The protein remodeling method provided a clear path to improving both the side chain and the off-backbone density. Even though the simulation is restrained to the diverse set of structures in model E, the conformation of Lys217 in the MD snapshot was relatively homogeneous (Fig. 4B). This means that the force field was strong enough to overcome the restraints to the ensemble positions. After correcting the conformation of Lys217, difference density remained, and the MD simulation again guided the approach. Density comparison revealed that both MD water and chloride ion density overlapped the difference density. Although water and chloride atoms lacked sufficient electrons, when a phosphate was built in, this difference density was reduced to below 3-sigma. This free phosphate is not observed in the joint X-ray and neutron diffraction dataset, where there is a water molecule in the same position instead. However, for that experiment, phosphate was not present in the crystallization buffer, Sr2+ was used rather than Mg2+ to co-crystallize, and, although ADP is present, the gamma phosphate of ATP is transferred to a serine on the substrate peptide (29). The advantages seen in this example might be generalizable to other MX studies: charged ions in the solvent, which are often required for neutralization or modeling of buffer salts in MD simulations, may serve as proxies for other charged molecules in the experimental buffer that are not included in the explicit solvent of the simulation.
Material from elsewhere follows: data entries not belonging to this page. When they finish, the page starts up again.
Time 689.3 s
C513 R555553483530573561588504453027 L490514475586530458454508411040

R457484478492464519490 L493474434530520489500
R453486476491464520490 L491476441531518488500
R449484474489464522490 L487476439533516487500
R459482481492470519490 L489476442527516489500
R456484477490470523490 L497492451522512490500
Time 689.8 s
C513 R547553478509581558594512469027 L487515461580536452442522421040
In addition to guiding the remodeling of a single conformation of a side chain, as for Lys217, the cases of Asp166 and Lys213 show that the MD-MX procedure can help develop multi-conformer models. Although in retrospect the difference density from single structure refinement contained clues about the potential for a peptide-plane flip for Lys213, the possibility was only suggested after producing an alternative water model from the MD simulations: when the resulting model was subjected to comprehensive validation, a water oxygen was flagged as being too close to the backbone oxygen of Lys213. It was this close contact that drew our attention to the difference density in the region. Because a simple peptide flip did not address the issue, we attempted to use the ensemble refinement for guidance about how to revise the structure; however, the conformations of Lys213 in E were too disordered to suggest a path forward. In contrast, the MD snapshot exhibited a clear two state conformational distribution for the backbone that we were able to use to define an alternative conformation (Fig. 7). Similarly, though both the single structure and ensemble refined models for Asp166 have difference density in the region of the side chain, neither suggests a path forward — again, the MD snapshot clearly suggested a specific multi-conformer model (Fig. 6). These examples show that the MD-MX procedure is useful not only as an analysis tool, but also can be used to develop multi-conformer models of protein structure, including peptide flips (34, 36).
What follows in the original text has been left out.